Que avaliação o senhor faz dos investimentos em bioeletricidade no Brasil por parte do poder público e da iniciativa privada?
Acho que tem de haver uma reorientação. O programa teve resultados no começo, com os leilões, o que levou a um crescimento da produção e do fornecimento de bioeletricidade para a rede. Mas ultimamente a forma de conduzir os leilões não tem atraído investidores. Isso tem que ser reformulado de várias formas, fazendo leilões específicos de biomassa. Hoje nós estamos usando energia de usinas térmicas, que custam muito mais caro, pela falta de investimento adequado na produção de energia elétrica por meio da biomassa, a exemplo do bagaço da cana-de- açúcar.

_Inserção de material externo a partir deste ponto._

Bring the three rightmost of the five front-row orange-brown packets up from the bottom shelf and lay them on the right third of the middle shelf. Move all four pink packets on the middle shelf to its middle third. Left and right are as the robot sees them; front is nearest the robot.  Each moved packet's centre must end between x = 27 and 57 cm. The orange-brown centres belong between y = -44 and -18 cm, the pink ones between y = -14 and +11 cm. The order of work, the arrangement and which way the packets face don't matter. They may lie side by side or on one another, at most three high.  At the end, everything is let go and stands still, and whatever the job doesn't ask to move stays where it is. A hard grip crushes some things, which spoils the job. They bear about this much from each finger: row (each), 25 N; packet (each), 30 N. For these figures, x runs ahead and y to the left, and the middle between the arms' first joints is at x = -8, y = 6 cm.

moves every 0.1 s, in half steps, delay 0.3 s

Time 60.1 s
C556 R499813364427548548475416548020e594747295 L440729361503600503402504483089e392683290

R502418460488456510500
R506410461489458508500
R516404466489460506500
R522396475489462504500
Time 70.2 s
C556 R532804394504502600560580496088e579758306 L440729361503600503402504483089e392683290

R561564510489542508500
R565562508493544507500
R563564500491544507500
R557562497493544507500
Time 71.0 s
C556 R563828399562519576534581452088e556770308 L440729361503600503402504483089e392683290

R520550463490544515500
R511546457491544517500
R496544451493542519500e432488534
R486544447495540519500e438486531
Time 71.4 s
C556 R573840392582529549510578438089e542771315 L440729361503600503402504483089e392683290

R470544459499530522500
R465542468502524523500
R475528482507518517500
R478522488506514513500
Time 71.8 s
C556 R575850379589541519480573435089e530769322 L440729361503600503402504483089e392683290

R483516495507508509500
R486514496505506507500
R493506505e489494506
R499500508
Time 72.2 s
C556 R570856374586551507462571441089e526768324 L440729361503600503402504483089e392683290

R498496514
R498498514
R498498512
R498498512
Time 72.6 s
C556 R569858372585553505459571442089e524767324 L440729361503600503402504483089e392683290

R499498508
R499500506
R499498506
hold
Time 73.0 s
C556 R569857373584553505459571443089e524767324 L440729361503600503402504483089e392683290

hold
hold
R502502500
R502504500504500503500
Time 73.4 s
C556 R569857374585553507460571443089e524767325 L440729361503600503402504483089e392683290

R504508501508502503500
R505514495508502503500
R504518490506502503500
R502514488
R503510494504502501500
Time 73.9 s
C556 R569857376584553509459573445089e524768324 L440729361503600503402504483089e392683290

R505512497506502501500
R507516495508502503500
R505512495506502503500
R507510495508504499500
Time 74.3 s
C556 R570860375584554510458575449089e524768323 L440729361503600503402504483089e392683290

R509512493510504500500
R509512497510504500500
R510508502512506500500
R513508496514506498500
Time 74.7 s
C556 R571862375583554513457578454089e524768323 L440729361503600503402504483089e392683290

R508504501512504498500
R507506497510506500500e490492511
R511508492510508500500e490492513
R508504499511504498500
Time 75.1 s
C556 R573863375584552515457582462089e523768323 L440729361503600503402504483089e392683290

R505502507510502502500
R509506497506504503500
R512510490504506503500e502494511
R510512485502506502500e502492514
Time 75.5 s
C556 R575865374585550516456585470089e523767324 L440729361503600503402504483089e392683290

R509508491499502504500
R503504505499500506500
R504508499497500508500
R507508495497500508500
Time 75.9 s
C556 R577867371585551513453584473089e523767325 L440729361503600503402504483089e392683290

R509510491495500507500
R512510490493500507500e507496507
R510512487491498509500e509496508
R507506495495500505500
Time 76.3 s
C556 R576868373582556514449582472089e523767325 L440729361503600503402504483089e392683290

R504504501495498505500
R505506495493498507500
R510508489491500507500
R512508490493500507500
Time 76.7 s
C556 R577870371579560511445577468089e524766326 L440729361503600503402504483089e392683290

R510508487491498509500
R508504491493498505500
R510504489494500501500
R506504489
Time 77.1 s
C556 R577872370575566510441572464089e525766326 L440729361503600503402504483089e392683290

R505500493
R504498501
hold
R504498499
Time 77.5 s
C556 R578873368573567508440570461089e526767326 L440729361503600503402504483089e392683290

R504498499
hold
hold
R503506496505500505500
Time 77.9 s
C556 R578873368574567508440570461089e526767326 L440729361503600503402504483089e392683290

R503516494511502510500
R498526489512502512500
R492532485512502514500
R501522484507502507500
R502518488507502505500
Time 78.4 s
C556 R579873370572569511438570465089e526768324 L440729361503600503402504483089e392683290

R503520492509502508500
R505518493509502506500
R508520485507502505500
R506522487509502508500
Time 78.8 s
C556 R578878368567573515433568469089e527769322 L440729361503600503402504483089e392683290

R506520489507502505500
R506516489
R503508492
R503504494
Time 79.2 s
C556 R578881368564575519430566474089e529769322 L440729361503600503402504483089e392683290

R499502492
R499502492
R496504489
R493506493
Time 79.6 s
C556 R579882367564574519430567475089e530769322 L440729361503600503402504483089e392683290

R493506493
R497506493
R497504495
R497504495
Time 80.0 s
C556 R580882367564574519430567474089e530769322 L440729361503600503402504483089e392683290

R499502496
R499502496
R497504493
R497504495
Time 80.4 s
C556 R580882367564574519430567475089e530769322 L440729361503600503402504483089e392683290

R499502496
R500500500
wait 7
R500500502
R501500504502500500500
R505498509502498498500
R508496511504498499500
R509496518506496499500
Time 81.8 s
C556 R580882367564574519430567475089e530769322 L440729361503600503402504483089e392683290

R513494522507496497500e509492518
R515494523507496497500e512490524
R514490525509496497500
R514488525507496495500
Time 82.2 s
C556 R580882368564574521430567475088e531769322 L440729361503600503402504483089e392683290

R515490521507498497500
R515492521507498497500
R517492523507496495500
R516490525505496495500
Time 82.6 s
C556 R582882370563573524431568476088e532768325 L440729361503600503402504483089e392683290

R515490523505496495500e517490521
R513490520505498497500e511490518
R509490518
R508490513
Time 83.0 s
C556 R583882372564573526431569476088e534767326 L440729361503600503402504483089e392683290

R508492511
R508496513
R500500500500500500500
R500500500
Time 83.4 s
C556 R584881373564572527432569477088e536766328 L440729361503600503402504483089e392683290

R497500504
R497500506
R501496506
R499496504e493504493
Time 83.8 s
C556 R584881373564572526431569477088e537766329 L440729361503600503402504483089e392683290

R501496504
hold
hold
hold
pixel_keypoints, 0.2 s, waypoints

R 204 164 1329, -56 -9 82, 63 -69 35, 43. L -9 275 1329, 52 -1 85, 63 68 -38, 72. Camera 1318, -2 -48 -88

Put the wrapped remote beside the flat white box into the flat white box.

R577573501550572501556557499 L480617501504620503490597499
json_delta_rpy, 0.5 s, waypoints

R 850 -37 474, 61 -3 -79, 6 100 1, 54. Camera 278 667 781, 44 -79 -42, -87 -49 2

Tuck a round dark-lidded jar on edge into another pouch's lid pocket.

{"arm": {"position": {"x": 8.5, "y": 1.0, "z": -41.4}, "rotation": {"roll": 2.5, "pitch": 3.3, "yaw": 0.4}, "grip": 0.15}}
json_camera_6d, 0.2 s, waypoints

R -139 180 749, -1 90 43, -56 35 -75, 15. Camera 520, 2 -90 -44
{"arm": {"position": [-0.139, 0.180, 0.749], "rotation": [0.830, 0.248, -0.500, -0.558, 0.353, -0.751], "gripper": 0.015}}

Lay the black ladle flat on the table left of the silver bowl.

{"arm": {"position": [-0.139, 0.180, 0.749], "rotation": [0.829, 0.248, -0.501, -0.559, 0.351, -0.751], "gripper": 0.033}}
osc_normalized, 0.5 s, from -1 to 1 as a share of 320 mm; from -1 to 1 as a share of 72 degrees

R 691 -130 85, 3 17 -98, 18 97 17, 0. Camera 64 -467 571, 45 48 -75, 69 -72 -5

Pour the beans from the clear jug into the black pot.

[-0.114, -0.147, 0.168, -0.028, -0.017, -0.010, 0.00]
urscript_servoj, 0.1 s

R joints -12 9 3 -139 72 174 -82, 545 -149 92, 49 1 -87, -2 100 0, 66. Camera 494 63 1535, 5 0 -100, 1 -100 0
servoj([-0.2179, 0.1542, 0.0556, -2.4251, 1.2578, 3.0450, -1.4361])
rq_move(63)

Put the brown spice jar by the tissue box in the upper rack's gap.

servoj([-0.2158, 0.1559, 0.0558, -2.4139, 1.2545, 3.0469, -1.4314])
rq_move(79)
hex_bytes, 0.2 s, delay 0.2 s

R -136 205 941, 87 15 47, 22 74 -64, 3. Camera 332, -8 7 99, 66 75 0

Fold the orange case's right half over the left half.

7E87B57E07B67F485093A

Como o senhor vê o Estado de Goiás no cenário nacional da produção de cana-de-açúcar e seus derivados?
É uma nova fronteira agrícola pujante, que está possibilitando um crescimento substancial do setor sucroenergético. E o que é muito bom é que ainda há condição de expandir muito mais. Ela disponibiliza uma área de expansão de cana – que vai possibilitar a produção de uma energia renovável – que não se encontra em outros países.
Hoje o crescimento da área agrícola para a função energética está limitada no mundo inteiro pela necessidade de uso da área para a produção de alimentos. Esse dilema nós não vivemos aqui no Brasil, onde temos um plano de zoneamento agroecológico que define exatamente quais são as áreas em que se pode expandir sem impacto ambiental e sem competir com alimento.
Goiás está numa posição privilegiada e tenho a convicção que, com essa retomada de investimentos que está próxima, muitos novos investimentos vão surgir. Acredito ser fundamental que esse estímulo para a implantação de novas usinas no Estado permaneça, pois será em benefício do Estado de Goiás e do Brasil como um todo.